Lavendel gegen Ameisen
Suerick zögerte einen Moment. «Mir geht’s nicht gut.»
«Sind Sie am Donnerstag den ganzen Abend und die ganze Nacht hiergeblieben?», wollte jetzt wieder Toppe wissen.
«Nein, ich war im Kino.»
Toppe stutzte. Konnten die hier einfach so raus?
«In Kleve?», fragte er.
«Ja.»
«Dafür gibt es doch bestimmt Zeugen», griff van Appeldorn wieder ein.
Suerick schüttelte den Kopf und warf van Appeldorn einen provozierenden Blick zu. «Nein, ich war allein.» Er lachte leise. «Aber ich kann ja den Film erzählen.»
«Sie hatten mit Herrn Landmann zu tun», versuchte Toppe, das Gespräch wieder in Gang zu bringen.
«O ja.» Suerick ballte die Hände zu Fäusten und kniff die Augen zusammen. «Dieses Schwein», stieß er zwischen den Zähnen hervor. «Der hat mir alles versaut.»
Reimann bewegte sich.
«Ich will nichts mehr sagen», raunte Suerick. «Mir ist schlecht. Ich will in mein Zimmer.»
«Ist gut», sagte der Psychologe und begleitete Suerick zur Tür.
Dann setzte er sich wieder. «Vielleicht kann ich erklären, was Sie wissen möchten.»
«Ja, bitte.»
«Also, Herr Suerick ist 1984 zu fünf Jahren Haft und Unterbringung in einer psychiatrischen Anstalt gemäß § 63 StGB verurteilt worden. Wir hier in der Klinik machen gemäß § 67 e StGB jedes Jahr eine Stellungnahme zum Therapieverlauf und zur Entwicklung unserer Patienten. Wie Sie sicherlich schon wissen, haben wir in unserer letzten Stellungnahme vorgeschlagen, Herrn Suerick bedingt zu entlassen. Er sollte allerdings in einer therapeutischen Wohngemeinschaft weiterbehandelt werden.

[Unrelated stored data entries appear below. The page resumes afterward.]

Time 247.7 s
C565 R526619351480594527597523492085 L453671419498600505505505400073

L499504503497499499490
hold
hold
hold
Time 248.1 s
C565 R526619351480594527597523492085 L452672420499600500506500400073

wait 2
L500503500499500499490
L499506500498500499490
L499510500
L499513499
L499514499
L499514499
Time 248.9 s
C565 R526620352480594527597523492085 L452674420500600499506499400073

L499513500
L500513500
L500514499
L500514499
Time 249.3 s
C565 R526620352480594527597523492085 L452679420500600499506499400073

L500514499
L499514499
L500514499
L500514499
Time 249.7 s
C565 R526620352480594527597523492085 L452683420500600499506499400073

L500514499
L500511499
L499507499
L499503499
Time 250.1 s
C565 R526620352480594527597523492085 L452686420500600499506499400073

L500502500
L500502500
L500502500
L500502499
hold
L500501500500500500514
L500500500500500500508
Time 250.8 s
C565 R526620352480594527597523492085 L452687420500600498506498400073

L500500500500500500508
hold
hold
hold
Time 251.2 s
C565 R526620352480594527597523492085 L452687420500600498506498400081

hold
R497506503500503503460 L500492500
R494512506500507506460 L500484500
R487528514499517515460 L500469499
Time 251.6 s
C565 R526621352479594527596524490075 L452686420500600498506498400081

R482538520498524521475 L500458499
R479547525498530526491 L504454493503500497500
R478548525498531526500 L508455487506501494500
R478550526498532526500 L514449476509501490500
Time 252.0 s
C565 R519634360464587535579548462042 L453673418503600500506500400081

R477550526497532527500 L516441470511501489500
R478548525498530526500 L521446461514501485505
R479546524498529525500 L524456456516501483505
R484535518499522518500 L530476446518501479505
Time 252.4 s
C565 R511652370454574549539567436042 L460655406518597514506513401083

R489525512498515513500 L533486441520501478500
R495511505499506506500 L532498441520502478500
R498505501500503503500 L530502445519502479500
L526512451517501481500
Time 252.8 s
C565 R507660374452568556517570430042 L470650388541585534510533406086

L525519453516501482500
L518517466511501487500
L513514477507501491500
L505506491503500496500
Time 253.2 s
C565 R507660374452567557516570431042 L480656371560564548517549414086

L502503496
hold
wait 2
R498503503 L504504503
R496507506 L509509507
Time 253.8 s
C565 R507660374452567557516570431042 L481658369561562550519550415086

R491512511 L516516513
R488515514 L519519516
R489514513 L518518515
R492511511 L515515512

Der externe Gutachter, der gemäß § 14.3 MRGV ein Gutachten über Herrn Suerick erstellen musste, war der gleichen Ansicht wie wir, und …»
«Augenblick, nicht so schnell», unterbrach Toppe ihn. «Maßregelvollzugsgesetz, klar. Aber worum geht es in § 14.3?»
«Es geht um die Verhältnismäßigkeit der Unterbringungsdauer. Wenn ein Patient länger als drei Jahre bei uns ist, wird ein neues Gutachten erstellt. Bei Suerick sind unsere Stellungnahme und das externe Gutachten zum selben Ergebnis gekommen. Die Strafvollstreckungskammer ist dann in ihrem Beschluss allerdings weder der Stellungnahme noch dem Gutachten gefolgt.»
«Kommt das häufiger vor?», fragte Toppe
«Nein, solange ich hier arbeite, ist es das erste Mal. Wir konnten es nicht nachvollziehen, weil sowohl die Stellungnahme als auch das Gutachten Suerick für durchaus fähig hielten, in einer therapeutischen Wohngruppe zu leben. Suerick hat dann ja auch beim Oberlandesgericht in Düsseldorf Widerspruch eingelegt.»
«Warum sitzt Suerick eigentlich bei euch, Klaus?», fragte van Appeldorn.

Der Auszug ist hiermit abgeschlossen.